Certainly better nutrition, brought about by improvements in agriculture and transportation, played an important role. But another factor was the rise of modern medicine. James Le Fanu, a British physician and science writer, ably documents medicine's amazing successes from 1940 to 1980 in the first half of his book, The Rise and Fall of Modern Medicine.

Le Fanu identifies ten "definitive moments" in modern medicine: the development of the drugs penicillin, cortisone, streptomycin, and chlorpromazine; surgical techniques such as open-heart surgery, kidney transplants, and in vitro fertilization; the detection of smoking as a cause of lung cancer; the cure of acute lymphoblastic leukemia; and the discovery of the infectious agent helicobacter as a cause of peptic ulcers. Le Fanu narrates the story behind these achievements with flair and style, although the successes of British scientists are overemphasized to the detriment of work done in North America. The first half of the the book can be profitably read by anyone interested in medicine or science.

The second half - "The Fall" - is the controversial one. Here Le Fanu describes why he believes the golden age of discovery of new drugs is coming to a close, and constructs a polemic against two trends in modern medicine: the "New Genetics" and the "Social Theory".

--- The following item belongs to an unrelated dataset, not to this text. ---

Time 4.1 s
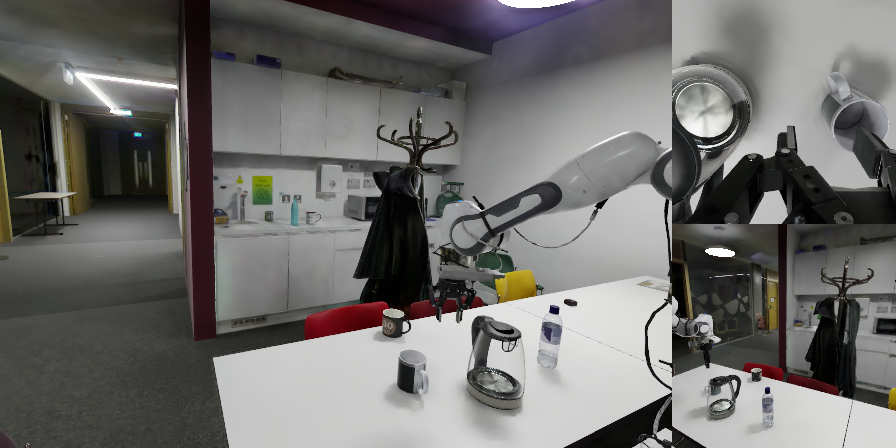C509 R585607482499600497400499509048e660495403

Le Fanu is deeply puzzled by the fact that biological organisms produce secondary metabolites of complex molecular structure, and that some of these prove useful in fighting human diseases. He finds the effectiveness of antibiotics an unfathomable mystery, and rejects the evolutionary explanation that antibiotics are a form of chemical warfare developed by organisms over a period of millions of years. Citing Selman Waksman, the discoverer of streptomycin, Le Fanu argues this explanation cannot be correct because (a) only a handful of organisms produce antibiotics (b) the presence of antibiotics in soil at a level high enough to destroy other organisms has not been demonstrated. But neither of these reasons is compelling.

First, through the process of evolution, organisms adopt a wide variety of strategies to gain a reproductive advantage. There is no more reason to expect that every organism should produce antibiotics than there is to expect that every organism should have sharp teeth, wings for flight, a large brain, insulating fur, excellent eyesight, or any one of a million different adaptations that evolution has provided. The explanation for any particular adaptation is necessarily contingent: depending on, in the words of French biologist Jacques Monod, both chance and necessity. So much for argument (a).

Second, Le Fanu apparently doesn't know about the work of Washington State scientists David Weller and Robert Bonsall, who showed conclusively how the naturally-produced antibiotic 2,4-Diacetylphloroglucinol in soil controls "take-all", a root disease of wheat caused by the fungus Gaeumannomyces graminis, thus undermining argument (b).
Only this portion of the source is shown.